Dalam perjalanan menuju kantor, saya mendapat kabar dari salah satu teman Kompasiana yang berdomisili di Amerika Serikat yang mengungkap bahwa kerusuhan terjadi di Gedung Kongres Amerika Serikat.
"I told u its gonna be ugly! Roesoeh di US Capitol!" Ujar Mba Widz begitu kami memanggilnya.
Lah kenapa?
Ternyata para pendukung Presiden AS petahana Donald Trump Rabu (6/01/21) waktu setempat merangsek masuk berusaha menduduki Gedung Kongres yang saat itu tengah dalam proses pengesahan hasil pilpres AS 2020 yang memenangkan pasangan dari Partai Demokrat Joe Biden-Kamala Haris.

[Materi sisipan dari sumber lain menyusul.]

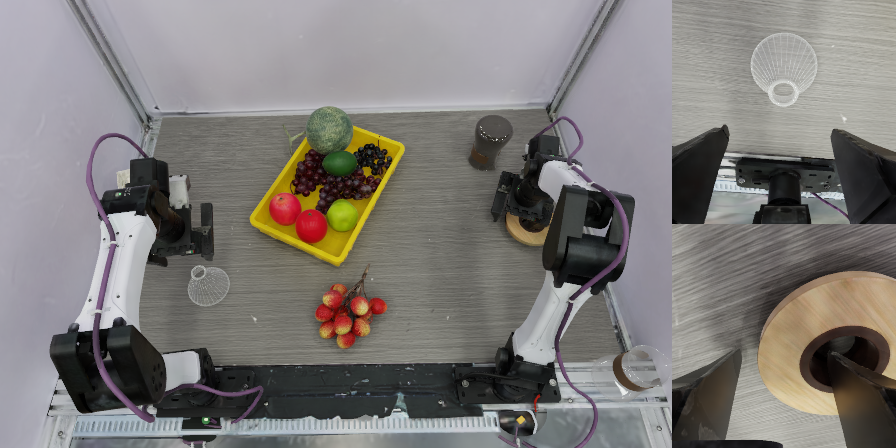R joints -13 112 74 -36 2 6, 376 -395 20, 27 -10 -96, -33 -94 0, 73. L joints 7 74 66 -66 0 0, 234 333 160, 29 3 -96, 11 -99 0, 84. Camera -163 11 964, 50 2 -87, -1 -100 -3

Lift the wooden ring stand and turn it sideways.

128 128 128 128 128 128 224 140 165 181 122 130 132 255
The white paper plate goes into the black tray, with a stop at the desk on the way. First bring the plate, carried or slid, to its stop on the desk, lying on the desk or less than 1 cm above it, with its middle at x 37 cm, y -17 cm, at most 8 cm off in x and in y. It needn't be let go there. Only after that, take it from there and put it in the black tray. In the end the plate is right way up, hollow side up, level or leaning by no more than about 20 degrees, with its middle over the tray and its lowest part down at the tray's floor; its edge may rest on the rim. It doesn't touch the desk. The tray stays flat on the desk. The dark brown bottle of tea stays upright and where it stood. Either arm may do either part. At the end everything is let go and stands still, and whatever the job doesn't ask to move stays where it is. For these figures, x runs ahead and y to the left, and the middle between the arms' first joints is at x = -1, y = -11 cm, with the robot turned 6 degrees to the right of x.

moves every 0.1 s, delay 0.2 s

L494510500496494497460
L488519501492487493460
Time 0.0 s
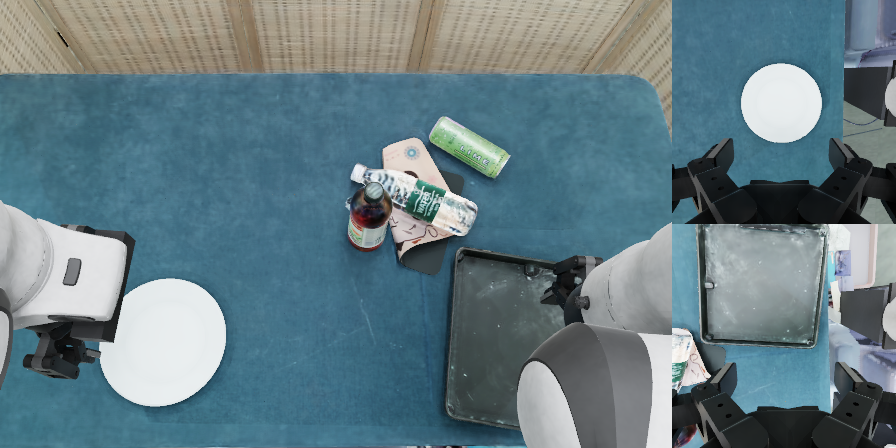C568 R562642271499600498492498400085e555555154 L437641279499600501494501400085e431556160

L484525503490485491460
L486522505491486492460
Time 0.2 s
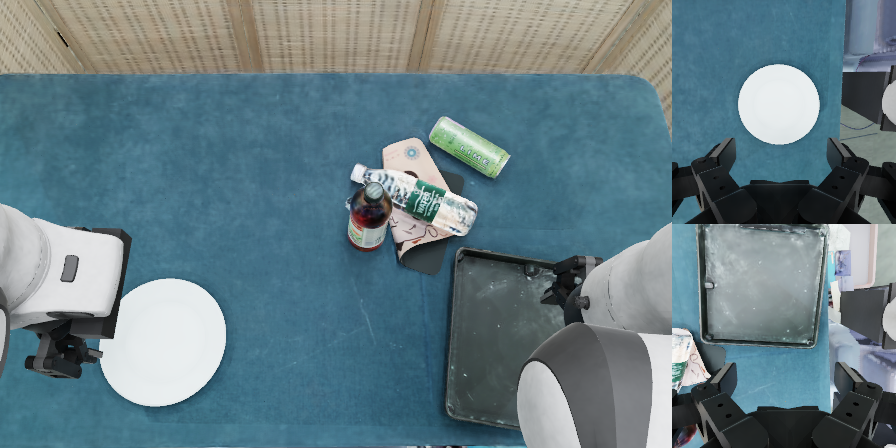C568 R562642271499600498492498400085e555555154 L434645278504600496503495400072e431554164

Ribuan pendukung Trump yang bertindak anarkis tak mampu dihalau oleh polisi yang berjaga di depan Gedung yang biasa disebut Capitol Hill ini.
Menurut sejumlah media di AS, kerusuhan ini akibat Trump terus menerus melakukan penolakan hasil pemilu dan berusaha terus melakukan provokasi terhadap para pendukungnya.

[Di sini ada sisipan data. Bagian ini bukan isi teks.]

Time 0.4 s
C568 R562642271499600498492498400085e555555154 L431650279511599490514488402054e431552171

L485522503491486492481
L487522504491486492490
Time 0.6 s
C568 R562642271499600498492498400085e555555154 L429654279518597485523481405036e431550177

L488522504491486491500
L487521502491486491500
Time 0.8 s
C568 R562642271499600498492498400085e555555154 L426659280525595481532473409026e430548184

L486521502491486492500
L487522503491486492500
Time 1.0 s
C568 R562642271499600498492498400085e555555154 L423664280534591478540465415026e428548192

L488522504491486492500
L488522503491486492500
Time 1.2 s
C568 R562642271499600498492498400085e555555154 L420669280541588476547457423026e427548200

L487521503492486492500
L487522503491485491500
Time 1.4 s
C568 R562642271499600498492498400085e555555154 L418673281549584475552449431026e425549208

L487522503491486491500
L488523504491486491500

Salah satu media terkemuka di AS, Washington Post dalam editorialnya menyebutkan bahwa tanggungjawab situasi rusuh di Gedung Kongres AS yang menimbulkan 4 korban meninggal dunia ini ada di pundak Presiden Trump.
Karena itu, masa kepresidenan Trump yang tinggal tersisa beberapa hari itu harus segera diakhiri. Jika tidak potensi rusuh yang merupakan ancaman besar bagi demokrasi Amerika Serikat bisa terjadi lagi.
Dengan keras Washington Post meminta untuk segera menyingkirkan Trump dari kursi Kepresidenan AS secepat mungkin.
Dalam kaitannya dengan kerusuhan ini pesan-pesan berupa text dan video yang dicuitkan Trump di 3 platform media sosial Twitter, Facebook, dan Youtube dihapus oleh pengelola platform medsos tersebut.
Pesan tersebut dihapus lantaran dianggap memanaskan para pendukungnya yang saat itu tengah berdemonstrasi yang oleh Washington Post disebut dilakukan oleh "massa yang kejam".